As Attorney Eric T. Kirk will tell you. Fentanyl is an extraordinarily potent narcotic. “Pharmaceutical fentanyl is a synthetic opioid pain reliever, approved for treating severe pain, typically advanced cancer pain. It is 50 to 100 times more potent than morphine. It is prescribed in the form of transdermal patches or lozenges and can be diverted for misuse and abuse in the United States”. https://www.cdc.gov/drugoverdose/opioids/fentanyl/. Fentanyl is prescribed legally under brand names such as Duragesic.

Is A Drug Charge More Serious if Fentanyl is Found?

However, “non-pharmaceutical fentanyl is frequently referred to as illicitly manufactured fentanyl (IMF). IMF is often mixed with heroin and/or cocaine—with or without the user’s knowledge. Id. It comes as little surprise to anyone that follows the news that we are in the midst of what is being called an ‘opioid epidemic”, and, significant components in that epidemic are synthetic opioids. Indeed, the Drug Enforcement Administration advises: “Fentanyl is the most prevalent and the most significant synthetic opioid threat to the United States and will very likely remain the most prevalent synthetic opioid threat in the near term. The fentanyl threat remains most severe in the white powder heroin user market in the Midwest and Northeast United States, and fentanyl availability continues to be primarily by itself or with heroin. Fentanyl mixtures with non-opioid substances are a cause for public health concern due to the high potential for large numbers of fatal overdoses in short periods of time.” https://www.dea.gov/documents/2018/05/01/2018-fentanyl-remains-most-significant-synthetic-opioid-threat-us.

The Department of Health provides some sobering statistics related to fentanyl. Between 2016 and 2017 the number of Maryland fentanyl related deaths increased from 1119 to 1594, and “[s]eventy-eight percent of heroin-related deaths in 2017 occurred in combination with fentanyl”
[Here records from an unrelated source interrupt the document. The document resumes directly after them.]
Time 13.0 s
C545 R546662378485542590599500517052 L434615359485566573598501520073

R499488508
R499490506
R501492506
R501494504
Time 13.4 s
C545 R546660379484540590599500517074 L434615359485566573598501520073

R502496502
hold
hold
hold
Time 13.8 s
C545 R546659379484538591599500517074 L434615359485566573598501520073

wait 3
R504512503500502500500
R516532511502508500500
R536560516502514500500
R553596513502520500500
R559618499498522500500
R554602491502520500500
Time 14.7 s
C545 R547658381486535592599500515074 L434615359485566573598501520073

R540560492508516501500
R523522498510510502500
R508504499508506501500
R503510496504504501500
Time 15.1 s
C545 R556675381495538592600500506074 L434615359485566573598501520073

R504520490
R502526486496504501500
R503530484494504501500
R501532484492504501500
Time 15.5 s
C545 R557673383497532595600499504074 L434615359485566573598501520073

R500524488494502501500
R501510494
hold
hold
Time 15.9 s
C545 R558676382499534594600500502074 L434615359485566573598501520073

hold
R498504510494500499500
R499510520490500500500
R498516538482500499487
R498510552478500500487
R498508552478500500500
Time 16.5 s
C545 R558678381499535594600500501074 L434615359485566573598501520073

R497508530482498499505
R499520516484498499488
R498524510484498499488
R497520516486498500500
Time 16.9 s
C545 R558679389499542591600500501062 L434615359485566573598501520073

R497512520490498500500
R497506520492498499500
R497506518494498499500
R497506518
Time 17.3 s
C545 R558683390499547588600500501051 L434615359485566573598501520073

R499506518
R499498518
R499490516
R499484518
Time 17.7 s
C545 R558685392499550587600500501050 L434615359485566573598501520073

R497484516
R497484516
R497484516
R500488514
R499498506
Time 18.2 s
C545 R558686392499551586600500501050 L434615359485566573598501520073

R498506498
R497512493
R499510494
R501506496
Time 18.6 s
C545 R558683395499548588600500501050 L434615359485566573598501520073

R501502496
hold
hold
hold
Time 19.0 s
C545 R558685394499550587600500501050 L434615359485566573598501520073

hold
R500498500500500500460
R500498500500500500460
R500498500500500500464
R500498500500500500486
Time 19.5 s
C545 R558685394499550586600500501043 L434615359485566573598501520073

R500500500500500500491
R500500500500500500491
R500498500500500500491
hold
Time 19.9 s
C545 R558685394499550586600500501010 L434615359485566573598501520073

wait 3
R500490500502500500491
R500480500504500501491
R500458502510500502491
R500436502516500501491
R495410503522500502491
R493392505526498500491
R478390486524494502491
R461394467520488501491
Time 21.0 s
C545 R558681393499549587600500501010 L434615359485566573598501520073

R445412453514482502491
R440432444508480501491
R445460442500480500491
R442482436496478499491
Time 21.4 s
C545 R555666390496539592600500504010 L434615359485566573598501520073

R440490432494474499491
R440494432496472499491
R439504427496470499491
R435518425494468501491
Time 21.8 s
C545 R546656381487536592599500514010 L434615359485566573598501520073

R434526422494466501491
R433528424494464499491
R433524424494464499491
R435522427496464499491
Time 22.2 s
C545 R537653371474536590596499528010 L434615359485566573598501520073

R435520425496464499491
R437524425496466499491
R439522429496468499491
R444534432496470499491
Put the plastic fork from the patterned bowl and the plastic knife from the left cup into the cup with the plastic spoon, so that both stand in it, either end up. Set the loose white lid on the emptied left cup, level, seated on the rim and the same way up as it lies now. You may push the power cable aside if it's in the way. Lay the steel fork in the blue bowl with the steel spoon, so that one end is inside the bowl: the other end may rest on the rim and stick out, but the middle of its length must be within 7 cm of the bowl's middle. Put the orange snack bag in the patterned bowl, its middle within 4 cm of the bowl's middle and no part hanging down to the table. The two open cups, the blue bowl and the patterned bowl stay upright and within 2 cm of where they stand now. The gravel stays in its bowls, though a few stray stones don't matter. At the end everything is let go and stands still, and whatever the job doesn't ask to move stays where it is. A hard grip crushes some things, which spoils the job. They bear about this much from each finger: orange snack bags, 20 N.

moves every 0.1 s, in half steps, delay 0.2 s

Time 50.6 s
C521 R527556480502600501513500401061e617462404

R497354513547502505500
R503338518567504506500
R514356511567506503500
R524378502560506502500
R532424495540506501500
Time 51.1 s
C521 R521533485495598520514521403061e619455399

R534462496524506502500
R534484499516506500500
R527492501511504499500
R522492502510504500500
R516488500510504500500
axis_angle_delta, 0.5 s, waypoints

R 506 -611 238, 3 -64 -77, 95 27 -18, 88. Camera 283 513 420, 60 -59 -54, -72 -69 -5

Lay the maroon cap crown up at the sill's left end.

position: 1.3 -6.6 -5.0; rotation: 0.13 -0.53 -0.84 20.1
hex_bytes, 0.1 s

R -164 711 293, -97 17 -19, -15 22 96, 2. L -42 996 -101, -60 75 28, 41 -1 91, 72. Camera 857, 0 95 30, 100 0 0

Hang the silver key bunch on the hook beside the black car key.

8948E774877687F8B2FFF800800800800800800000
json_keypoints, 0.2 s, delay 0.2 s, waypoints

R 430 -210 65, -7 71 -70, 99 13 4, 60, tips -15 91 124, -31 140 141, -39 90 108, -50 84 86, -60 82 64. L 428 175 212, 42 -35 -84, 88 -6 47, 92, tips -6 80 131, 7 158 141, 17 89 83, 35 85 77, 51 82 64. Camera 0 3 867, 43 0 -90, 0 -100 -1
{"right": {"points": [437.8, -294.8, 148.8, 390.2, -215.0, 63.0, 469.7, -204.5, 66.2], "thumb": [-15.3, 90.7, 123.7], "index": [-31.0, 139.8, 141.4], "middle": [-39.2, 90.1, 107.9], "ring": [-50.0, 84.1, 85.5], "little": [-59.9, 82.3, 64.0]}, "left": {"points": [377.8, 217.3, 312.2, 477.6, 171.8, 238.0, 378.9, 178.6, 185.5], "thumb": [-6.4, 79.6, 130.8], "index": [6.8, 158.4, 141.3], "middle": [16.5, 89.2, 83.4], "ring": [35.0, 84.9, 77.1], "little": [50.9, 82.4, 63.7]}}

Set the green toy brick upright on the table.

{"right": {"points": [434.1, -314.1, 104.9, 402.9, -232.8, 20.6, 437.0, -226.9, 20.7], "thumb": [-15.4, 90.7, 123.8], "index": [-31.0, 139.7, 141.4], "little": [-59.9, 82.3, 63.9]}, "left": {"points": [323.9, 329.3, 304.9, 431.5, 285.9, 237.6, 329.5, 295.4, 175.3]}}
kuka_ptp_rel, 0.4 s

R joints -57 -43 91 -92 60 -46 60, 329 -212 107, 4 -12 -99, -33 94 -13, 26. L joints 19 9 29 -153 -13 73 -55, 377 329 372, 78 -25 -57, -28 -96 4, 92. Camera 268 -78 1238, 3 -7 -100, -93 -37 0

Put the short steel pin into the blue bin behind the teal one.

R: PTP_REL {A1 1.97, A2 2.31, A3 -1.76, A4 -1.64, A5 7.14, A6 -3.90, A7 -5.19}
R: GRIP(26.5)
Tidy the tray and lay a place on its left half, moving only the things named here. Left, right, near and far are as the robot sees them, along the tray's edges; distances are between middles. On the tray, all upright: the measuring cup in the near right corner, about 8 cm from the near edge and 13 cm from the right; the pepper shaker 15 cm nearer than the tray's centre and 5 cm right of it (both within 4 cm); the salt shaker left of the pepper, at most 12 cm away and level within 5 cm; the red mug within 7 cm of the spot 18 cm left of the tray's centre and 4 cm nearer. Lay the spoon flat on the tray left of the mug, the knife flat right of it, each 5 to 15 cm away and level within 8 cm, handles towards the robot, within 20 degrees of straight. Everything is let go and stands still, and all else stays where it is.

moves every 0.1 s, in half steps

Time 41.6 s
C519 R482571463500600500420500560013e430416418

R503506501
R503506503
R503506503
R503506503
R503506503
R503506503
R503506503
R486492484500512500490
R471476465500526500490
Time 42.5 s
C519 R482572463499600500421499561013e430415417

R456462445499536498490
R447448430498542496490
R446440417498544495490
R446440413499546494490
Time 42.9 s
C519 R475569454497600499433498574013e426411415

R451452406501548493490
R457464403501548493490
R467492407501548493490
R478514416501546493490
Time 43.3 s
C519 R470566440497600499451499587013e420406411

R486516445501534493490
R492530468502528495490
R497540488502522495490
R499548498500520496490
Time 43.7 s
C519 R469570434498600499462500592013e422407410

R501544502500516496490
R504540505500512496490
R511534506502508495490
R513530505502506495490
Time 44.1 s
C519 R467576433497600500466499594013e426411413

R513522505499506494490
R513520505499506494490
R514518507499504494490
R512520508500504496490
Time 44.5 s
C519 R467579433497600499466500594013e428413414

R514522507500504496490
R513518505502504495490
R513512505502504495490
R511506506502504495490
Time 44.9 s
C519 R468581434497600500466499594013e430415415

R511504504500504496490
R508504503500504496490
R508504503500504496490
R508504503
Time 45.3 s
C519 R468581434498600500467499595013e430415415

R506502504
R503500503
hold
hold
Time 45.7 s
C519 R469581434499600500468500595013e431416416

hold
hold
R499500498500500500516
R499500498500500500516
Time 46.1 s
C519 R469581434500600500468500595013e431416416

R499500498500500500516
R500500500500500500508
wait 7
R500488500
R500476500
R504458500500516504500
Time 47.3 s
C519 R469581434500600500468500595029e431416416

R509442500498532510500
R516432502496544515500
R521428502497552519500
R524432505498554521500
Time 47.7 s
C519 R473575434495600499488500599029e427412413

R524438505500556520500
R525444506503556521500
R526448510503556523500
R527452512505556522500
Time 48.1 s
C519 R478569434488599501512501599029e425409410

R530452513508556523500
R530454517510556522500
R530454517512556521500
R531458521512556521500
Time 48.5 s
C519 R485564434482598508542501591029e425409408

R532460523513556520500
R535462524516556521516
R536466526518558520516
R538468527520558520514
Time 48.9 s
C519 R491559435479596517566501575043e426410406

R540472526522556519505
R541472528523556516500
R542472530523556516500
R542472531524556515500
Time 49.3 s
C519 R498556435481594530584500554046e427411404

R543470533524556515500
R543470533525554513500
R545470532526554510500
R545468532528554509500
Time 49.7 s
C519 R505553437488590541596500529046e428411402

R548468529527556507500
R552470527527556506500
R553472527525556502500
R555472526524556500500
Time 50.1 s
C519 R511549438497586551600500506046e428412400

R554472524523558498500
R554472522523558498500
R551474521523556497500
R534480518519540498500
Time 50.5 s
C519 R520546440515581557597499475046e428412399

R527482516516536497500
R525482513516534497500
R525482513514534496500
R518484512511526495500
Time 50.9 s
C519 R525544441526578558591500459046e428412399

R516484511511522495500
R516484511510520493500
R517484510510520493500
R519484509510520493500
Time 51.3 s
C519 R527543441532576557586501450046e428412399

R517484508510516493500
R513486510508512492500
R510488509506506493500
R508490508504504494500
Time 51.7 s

Source:https://bha.health.maryland.gov/OVERDOSE_PREVENTION/Documents/Drug_Intox_Report_2017.pdf.

Although slowing, the trend continued in 2018, with fentanyl related deaths increasing by 18% over 2017. Statewide, “[i]n 2018, fentanyl deaths increased in 12 jurisdictions, declined in 9 counties, and remained the same in 3 counties.”

Source: https://bha.health.maryland.gov/Documents/Annual_2018_Drug_Intox_Report.pdf

In 2017 the legislature reacted to the swift rise in fentanyl use, and related deaths, enacting section 5-608.1 of the Criminal Law Article. Under this provision, any person who distributes, or possesses with the intent to distribute “a mixture that contains heroin and a detectable amount of fentanyl or any analogue of fentanyl, or fentanyl or any analogue of fentanyl” is subject to an enhanced penalty of up to 10 years, which must run concurrently with any penalty imposed for the on the distribution charge.